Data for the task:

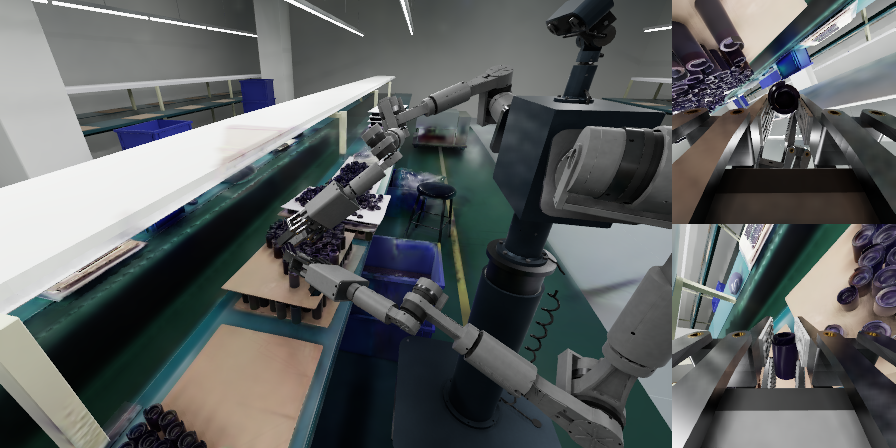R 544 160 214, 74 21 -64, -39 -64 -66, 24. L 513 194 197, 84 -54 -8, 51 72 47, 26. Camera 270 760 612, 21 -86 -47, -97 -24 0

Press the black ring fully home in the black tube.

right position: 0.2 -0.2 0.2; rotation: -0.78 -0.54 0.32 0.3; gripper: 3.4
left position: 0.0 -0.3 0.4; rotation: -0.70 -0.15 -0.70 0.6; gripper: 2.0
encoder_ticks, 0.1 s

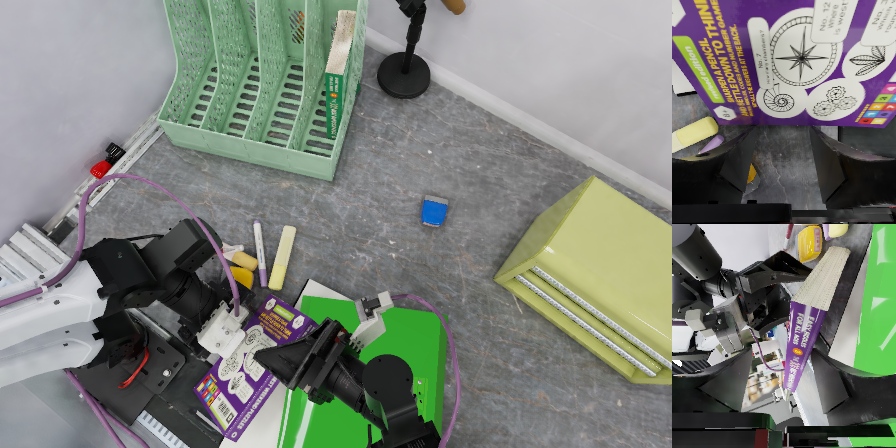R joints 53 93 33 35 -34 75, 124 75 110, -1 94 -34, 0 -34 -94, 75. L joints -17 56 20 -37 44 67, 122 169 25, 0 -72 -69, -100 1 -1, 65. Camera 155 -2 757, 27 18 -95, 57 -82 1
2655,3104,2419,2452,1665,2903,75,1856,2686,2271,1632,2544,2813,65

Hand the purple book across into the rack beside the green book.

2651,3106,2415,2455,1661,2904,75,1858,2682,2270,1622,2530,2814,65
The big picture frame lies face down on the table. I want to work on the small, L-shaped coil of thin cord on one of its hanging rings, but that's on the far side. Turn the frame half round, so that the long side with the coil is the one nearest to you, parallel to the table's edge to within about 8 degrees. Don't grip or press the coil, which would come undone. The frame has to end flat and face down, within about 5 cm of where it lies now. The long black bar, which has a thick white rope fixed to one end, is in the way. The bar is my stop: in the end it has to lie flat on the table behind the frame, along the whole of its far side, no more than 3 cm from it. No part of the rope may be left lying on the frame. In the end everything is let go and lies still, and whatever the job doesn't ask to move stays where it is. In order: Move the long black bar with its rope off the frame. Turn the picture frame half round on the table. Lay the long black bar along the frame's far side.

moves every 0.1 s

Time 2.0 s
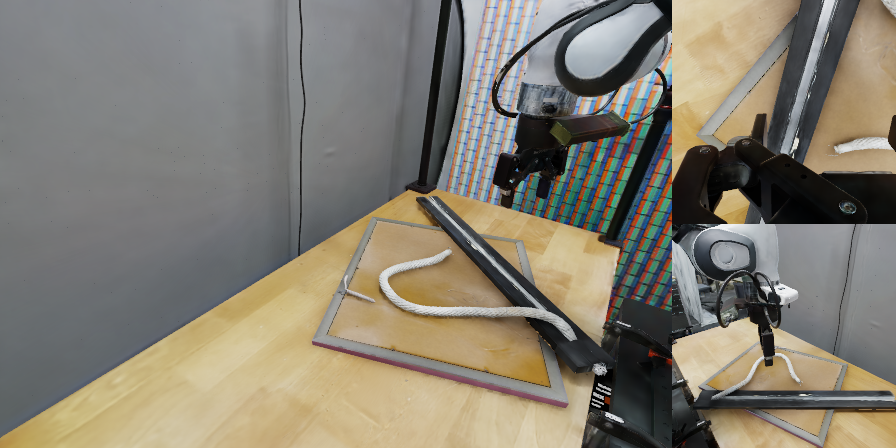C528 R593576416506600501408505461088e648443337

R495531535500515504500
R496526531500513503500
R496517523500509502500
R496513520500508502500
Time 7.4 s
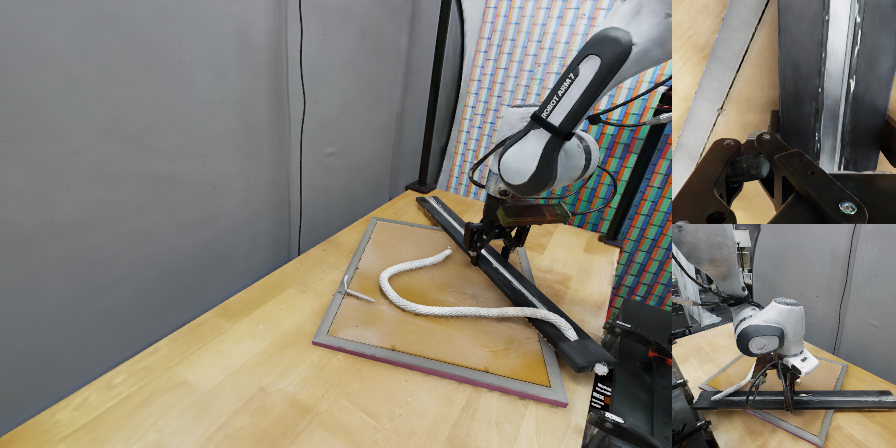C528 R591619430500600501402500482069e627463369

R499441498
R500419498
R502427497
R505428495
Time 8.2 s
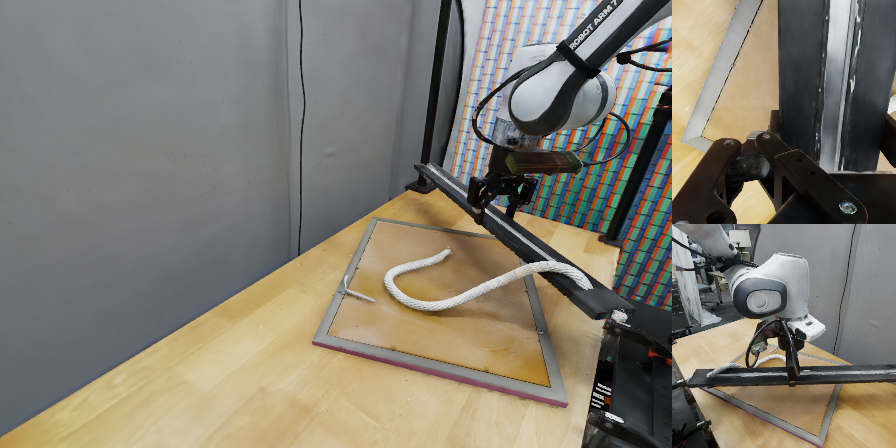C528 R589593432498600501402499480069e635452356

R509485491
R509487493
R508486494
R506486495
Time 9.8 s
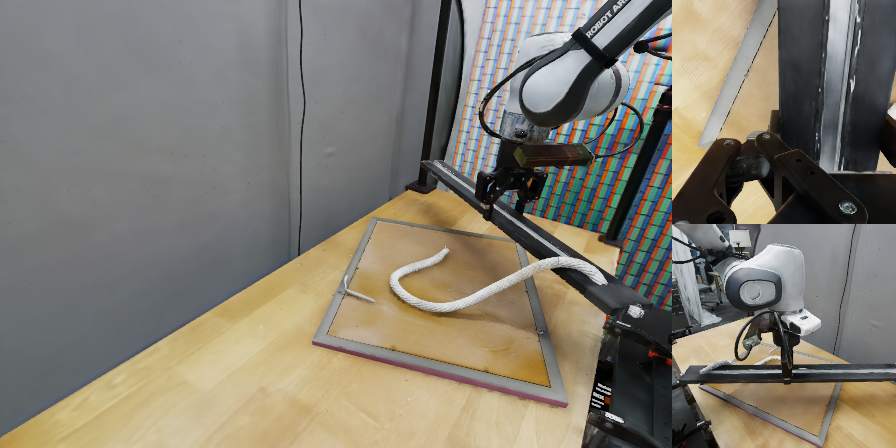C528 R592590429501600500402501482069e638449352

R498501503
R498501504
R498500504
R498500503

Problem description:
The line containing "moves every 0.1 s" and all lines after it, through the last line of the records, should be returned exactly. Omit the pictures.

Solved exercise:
moves every 0.1 s

Time 2.0 s
C528 R593576416506600501408505461088e648443337

R495531535500515504500
R496526531500513503500
R496517523500509502500
R496513520500508502500
Time 7.4 s
C528 R591619430500600501402500482069e627463369

R499441498
R500419498
R502427497
R505428495
Time 8.2 s
C528 R589593432498600501402499480069e635452356

R509485491
R509487493
R508486494
R506486495
Time 9.8 s
C528 R592590429501600500402501482069e638449352

R498501503
R498501504
R498500504
R498500503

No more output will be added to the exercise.